Itemset - displays the actual itemset that the model discovered.
Support - lists the number of cases supporting the itemset.
Size - displays the number of items in the itemset.
Itemset - displays the actual itemset that the model discovered.
Menu Options
Minimum
support – the minimum number of rows to set the itemsets. The value 21 is
calculated from the dataset and displayed automatically.
Minimum
itemset size – we are often interested in 2 or more item sizes. Itemsize =1
means customers buy the item alone. Of course, the same item can appear
together with other items as well if customers buy them together.
Maximum
rows – the maximum of itemsets displayed in the pane. In our dataset, the total
itemsets is 643. Any number greater than 643 will have the same effect as that
for 643. If you enter 10, then only 10 itemsets will be displayed.
Filter
Itemset – the same as in Rules – a search string.

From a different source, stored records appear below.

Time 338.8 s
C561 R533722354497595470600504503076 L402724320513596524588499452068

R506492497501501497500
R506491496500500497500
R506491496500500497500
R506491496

Also please note the size of itemsets meeting the criteria
is displayed at the bottom of the screen.
Dependency
Network
Each node in the Dependency Network viewer represents an item. The arrow between nodes
represents the association between items. The direction of the arrow dictates
the association between the items according to the rules that the algorithm
discovered. For example, if the viewer contains three items, A, B, and C, and C
is predicted by A and B, if you select node C, two arrows point toward node C —
A to C and B to C.
The
slider at the left of the viewer acts as a filter that is tied to the
probability of the rules. Lowering the slider shows only the strongest links.
In our case, the strongest link is: Touring Tire Tube predicts Touring Tube.
Please note, not all items
are displayed in viewer, only those with possible strong links are displayed.